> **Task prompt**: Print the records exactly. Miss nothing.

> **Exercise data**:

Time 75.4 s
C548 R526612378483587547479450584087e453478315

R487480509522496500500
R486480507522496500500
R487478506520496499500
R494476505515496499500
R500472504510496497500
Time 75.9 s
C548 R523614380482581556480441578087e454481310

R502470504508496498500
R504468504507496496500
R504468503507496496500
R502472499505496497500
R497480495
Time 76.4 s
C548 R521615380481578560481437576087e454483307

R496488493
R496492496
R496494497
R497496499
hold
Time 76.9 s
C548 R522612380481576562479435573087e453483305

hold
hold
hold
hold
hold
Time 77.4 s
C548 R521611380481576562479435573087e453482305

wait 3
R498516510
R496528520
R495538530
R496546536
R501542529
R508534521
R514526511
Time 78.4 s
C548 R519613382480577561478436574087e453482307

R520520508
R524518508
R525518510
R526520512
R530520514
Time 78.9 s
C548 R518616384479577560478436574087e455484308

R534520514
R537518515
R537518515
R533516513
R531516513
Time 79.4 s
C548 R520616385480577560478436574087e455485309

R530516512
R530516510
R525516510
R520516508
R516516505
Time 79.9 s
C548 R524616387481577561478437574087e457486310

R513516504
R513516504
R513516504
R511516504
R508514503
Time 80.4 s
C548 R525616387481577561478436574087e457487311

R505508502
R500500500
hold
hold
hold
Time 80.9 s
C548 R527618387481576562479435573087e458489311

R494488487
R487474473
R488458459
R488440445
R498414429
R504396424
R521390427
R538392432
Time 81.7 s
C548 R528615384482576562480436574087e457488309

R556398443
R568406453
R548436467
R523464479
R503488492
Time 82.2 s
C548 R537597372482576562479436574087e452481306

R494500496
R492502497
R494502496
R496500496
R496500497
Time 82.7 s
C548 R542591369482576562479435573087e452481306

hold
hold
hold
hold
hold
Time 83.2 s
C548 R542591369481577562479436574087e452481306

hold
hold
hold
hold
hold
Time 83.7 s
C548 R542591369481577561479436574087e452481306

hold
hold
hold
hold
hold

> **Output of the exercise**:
Time 75.4 s
C548 R526612378483587547479450584087e453478315

R487480509522496500500
R486480507522496500500
R487478506520496499500
R494476505515496499500
R500472504510496497500
Time 75.9 s
C548 R523614380482581556480441578087e454481310

R502470504508496498500
R504468504507496496500
R504468503507496496500
R502472499505496497500
R497480495
Time 76.4 s
C548 R521615380481578560481437576087e454483307

R496488493
R496492496
R496494497
R497496499
hold
Time 76.9 s
C548 R522612380481576562479435573087e453483305

hold
hold
hold
hold
hold
Time 77.4 s
C548 R521611380481576562479435573087e453482305

wait 3
R498516510
R496528520
R495538530
R496546536
R501542529
R508534521
R514526511
Time 78.4 s
C548 R519613382480577561478436574087e453482307

R520520508
R524518508
R525518510
R526520512
R530520514
Time 78.9 s
C548 R518616384479577560478436574087e455484308

R534520514
R537518515
R537518515
R533516513
R531516513
Time 79.4 s
C548 R520616385480577560478436574087e455485309

R530516512
R530516510
R525516510
R520516508
R516516505
Time 79.9 s
C548 R524616387481577561478437574087e457486310

R513516504
R513516504
R513516504
R511516504
R508514503
Time 80.4 s
C548 R525616387481577561478436574087e457487311

R505508502
R500500500
hold
hold
hold
Time 80.9 s
C548 R527618387481576562479435573087e458489311

R494488487
R487474473
R488458459
R488440445
R498414429
R504396424
R521390427
R538392432
Time 81.7 s
C548 R528615384482576562480436574087e457488309

R556398443
R568406453
R548436467
R523464479
R503488492
Time 82.2 s
C548 R537597372482576562479436574087e452481306

R494500496
R492502497
R494502496
R496500496
R496500497
Time 82.7 s
C548 R542591369482576562479435573087e452481306

hold
hold
hold
hold
hold
Time 83.2 s
C548 R542591369481577562479436574087e452481306

hold
hold
hold
hold
hold
Time 83.7 s
C548 R542591369481577561479436574087e452481306

hold
hold
hold
hold
hold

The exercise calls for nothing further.